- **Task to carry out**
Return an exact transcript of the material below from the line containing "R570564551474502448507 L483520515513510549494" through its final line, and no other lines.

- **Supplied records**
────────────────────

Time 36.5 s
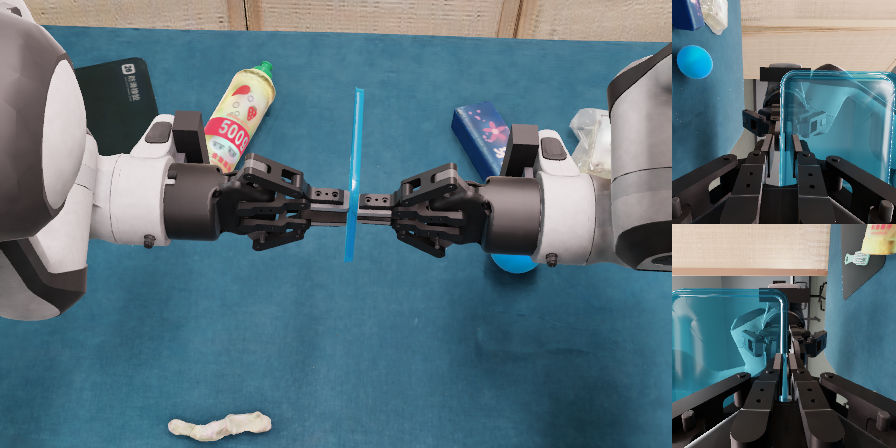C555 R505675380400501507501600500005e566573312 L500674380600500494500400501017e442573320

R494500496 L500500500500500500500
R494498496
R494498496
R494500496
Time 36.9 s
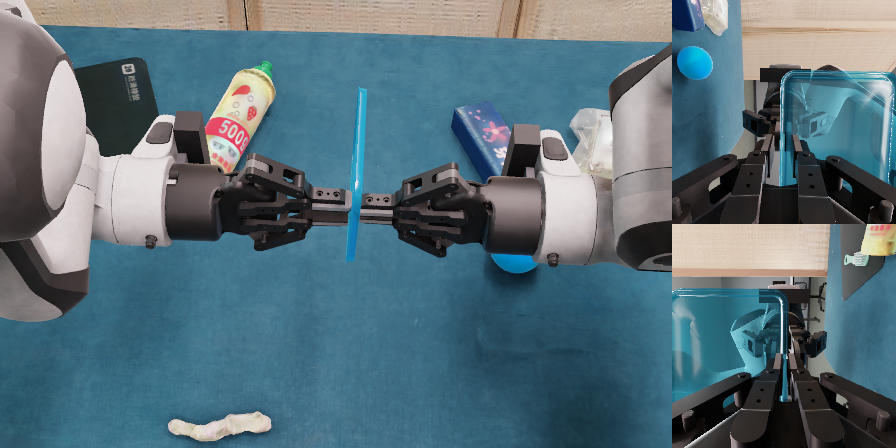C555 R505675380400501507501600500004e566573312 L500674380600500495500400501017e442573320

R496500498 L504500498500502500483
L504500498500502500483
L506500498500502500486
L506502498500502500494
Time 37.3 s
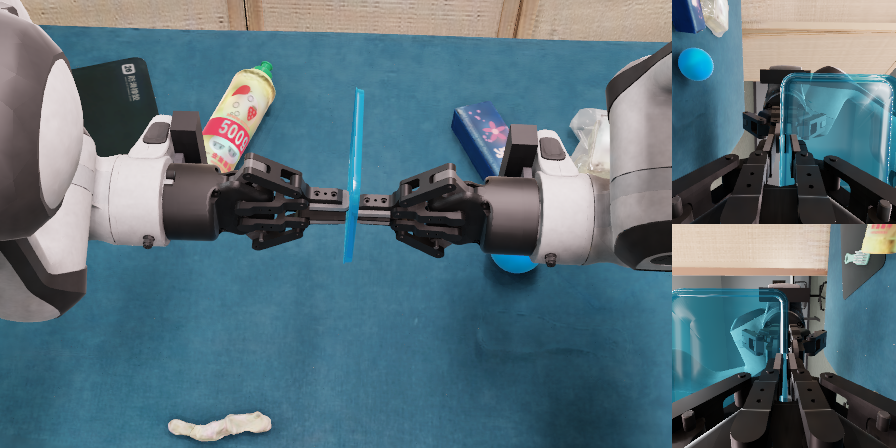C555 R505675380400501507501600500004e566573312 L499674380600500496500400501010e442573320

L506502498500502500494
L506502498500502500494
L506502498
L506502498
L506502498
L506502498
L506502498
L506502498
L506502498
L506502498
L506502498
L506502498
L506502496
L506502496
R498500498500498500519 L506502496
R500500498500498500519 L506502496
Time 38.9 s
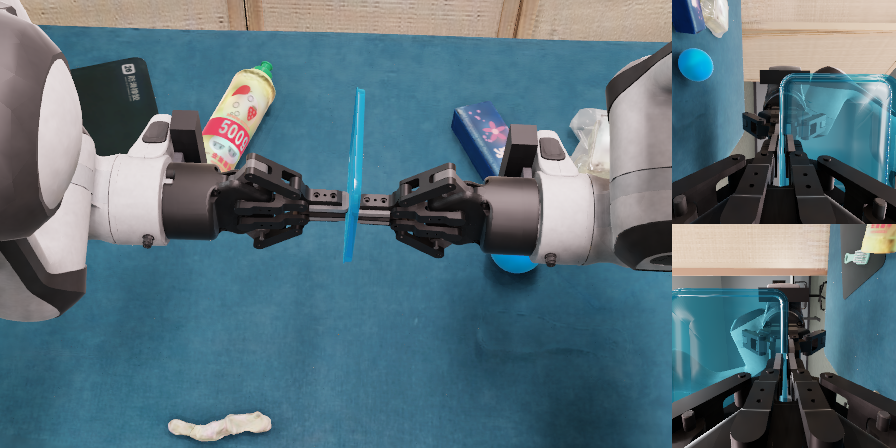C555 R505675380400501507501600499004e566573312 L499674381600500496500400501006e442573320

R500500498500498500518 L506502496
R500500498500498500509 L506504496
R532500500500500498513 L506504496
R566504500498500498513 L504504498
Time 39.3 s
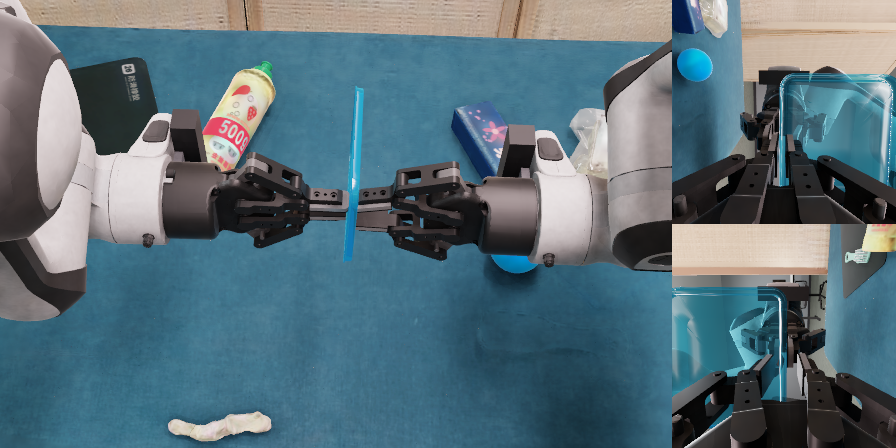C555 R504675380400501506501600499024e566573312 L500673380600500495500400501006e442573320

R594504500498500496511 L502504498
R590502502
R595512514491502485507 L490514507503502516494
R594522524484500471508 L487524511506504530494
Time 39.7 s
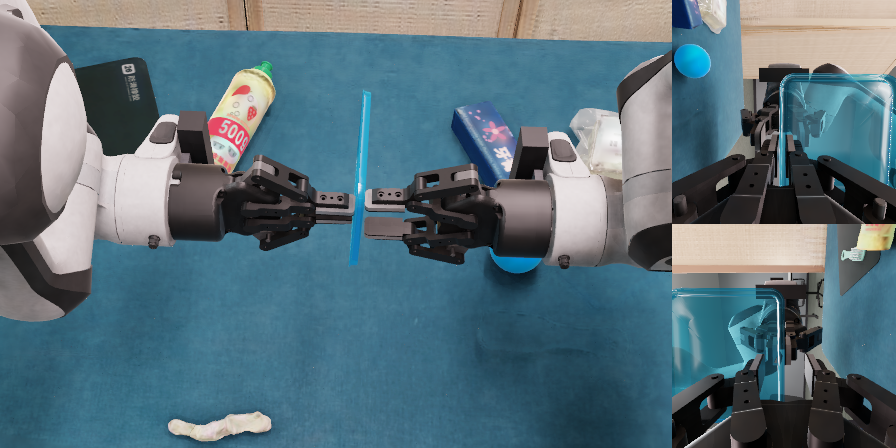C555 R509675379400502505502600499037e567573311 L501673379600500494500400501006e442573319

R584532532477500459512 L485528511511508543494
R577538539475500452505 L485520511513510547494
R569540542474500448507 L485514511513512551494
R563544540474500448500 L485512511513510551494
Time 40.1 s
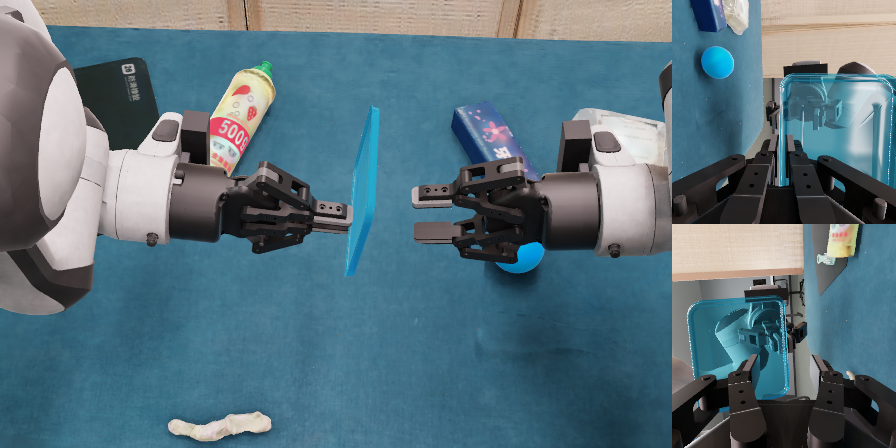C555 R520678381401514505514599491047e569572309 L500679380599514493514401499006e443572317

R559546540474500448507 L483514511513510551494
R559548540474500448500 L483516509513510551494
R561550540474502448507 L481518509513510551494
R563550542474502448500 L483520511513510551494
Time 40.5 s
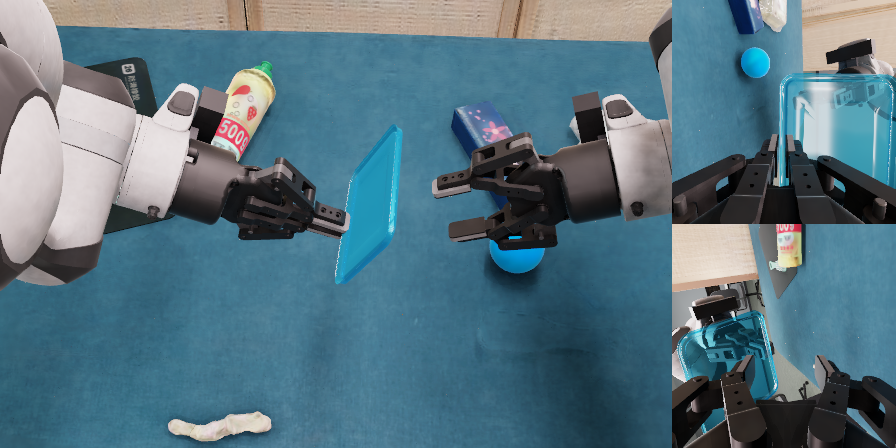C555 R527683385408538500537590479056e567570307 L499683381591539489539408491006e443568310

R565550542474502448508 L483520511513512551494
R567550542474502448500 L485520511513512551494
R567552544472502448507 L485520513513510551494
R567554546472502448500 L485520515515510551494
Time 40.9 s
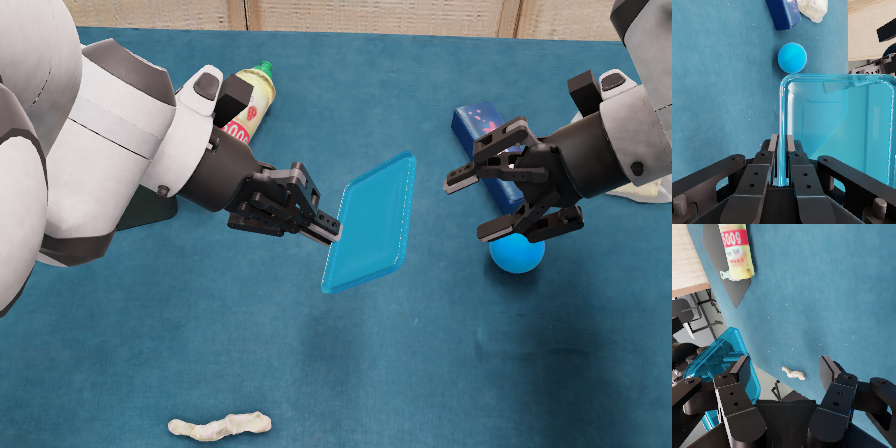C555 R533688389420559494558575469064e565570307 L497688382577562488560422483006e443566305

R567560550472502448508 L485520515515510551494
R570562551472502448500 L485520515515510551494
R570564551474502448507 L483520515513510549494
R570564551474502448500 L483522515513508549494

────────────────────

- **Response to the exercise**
R570564551474502448507 L483520515513510549494
R570564551474502448500 L483522515513508549494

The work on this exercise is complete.